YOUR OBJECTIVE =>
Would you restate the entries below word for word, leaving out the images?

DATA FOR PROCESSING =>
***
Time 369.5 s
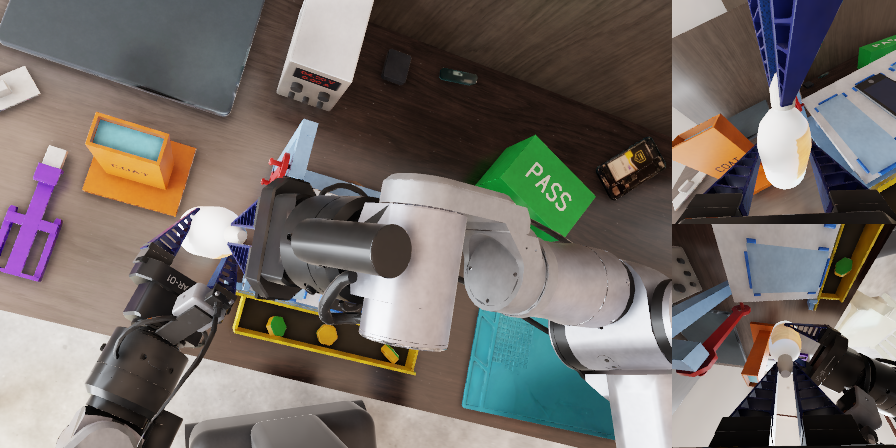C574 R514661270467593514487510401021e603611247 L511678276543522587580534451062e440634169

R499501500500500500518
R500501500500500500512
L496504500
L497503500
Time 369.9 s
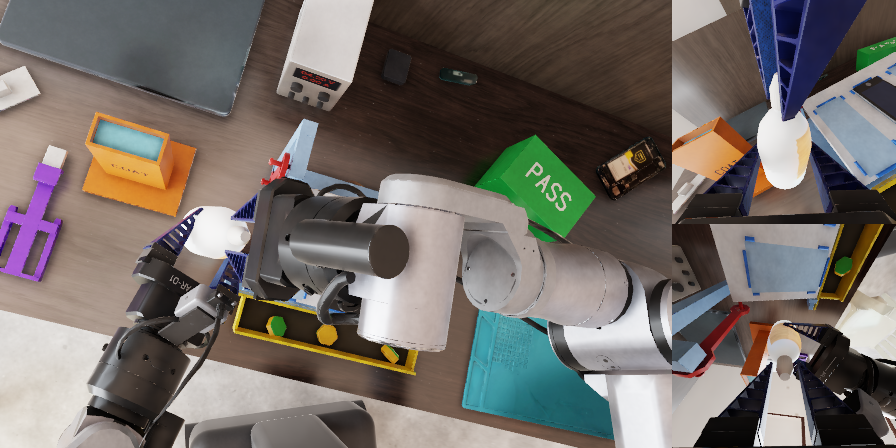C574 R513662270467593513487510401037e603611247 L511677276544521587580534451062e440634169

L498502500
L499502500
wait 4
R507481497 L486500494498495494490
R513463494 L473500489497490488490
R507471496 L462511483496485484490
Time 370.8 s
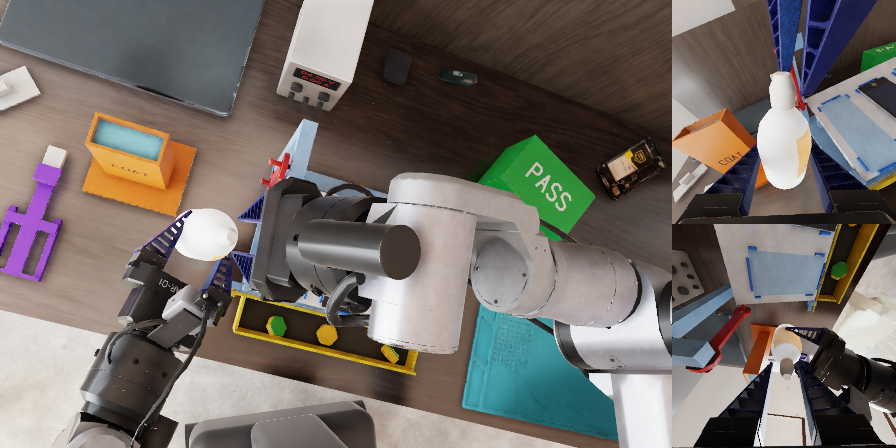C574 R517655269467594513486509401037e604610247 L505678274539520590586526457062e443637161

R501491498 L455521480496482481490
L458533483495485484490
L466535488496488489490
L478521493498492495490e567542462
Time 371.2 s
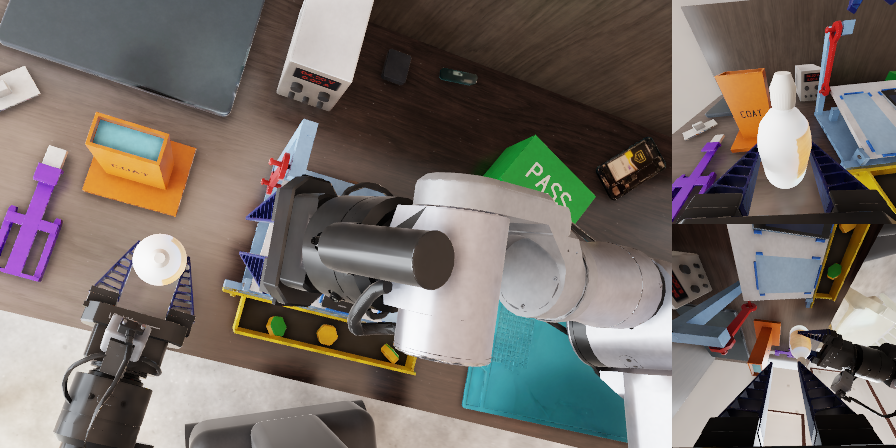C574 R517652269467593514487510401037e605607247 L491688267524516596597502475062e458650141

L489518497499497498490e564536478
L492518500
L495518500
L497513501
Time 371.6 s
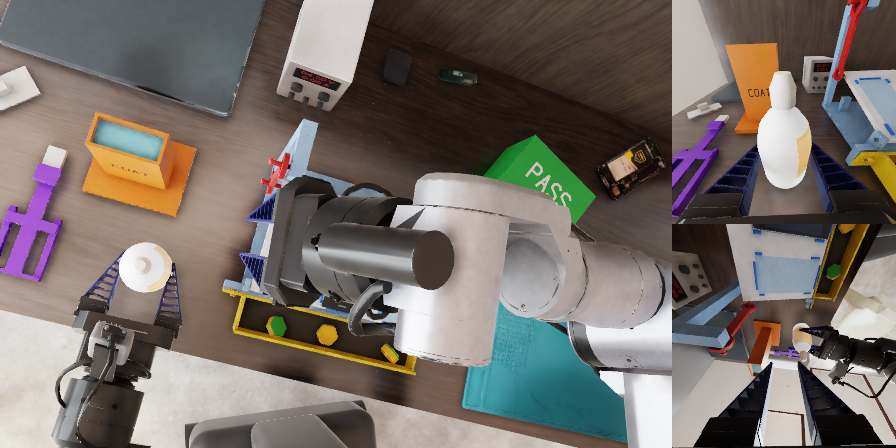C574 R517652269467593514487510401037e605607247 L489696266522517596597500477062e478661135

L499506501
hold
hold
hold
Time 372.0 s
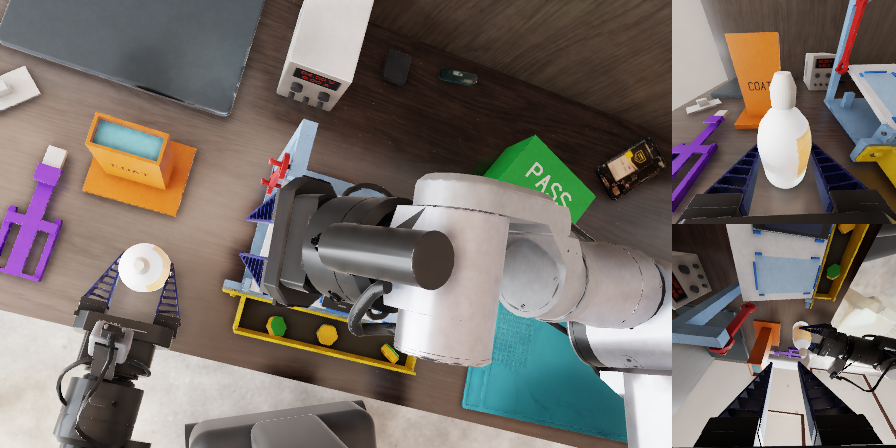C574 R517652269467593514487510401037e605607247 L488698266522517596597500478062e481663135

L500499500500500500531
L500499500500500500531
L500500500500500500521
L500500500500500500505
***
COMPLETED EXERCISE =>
Time 369.5 s
C574 R514661270467593514487510401021e603611247 L511678276543522587580534451062e440634169

R499501500500500500518
R500501500500500500512
L496504500
L497503500
Time 369.9 s
C574 R513662270467593513487510401037e603611247 L511677276544521587580534451062e440634169

L498502500
L499502500
wait 4
R507481497 L486500494498495494490
R513463494 L473500489497490488490
R507471496 L462511483496485484490
Time 370.8 s
C574 R517655269467594513486509401037e604610247 L505678274539520590586526457062e443637161

R501491498 L455521480496482481490
L458533483495485484490
L466535488496488489490
L478521493498492495490e567542462
Time 371.2 s
C574 R517652269467593514487510401037e605607247 L491688267524516596597502475062e458650141

L489518497499497498490e564536478
L492518500
L495518500
L497513501
Time 371.6 s
C574 R517652269467593514487510401037e605607247 L489696266522517596597500477062e478661135

L499506501
hold
hold
hold
Time 372.0 s
C574 R517652269467593514487510401037e605607247 L488698266522517596597500478062e481663135

L500499500500500500531
L500499500500500500531
L500500500500500500521
L500500500500500500505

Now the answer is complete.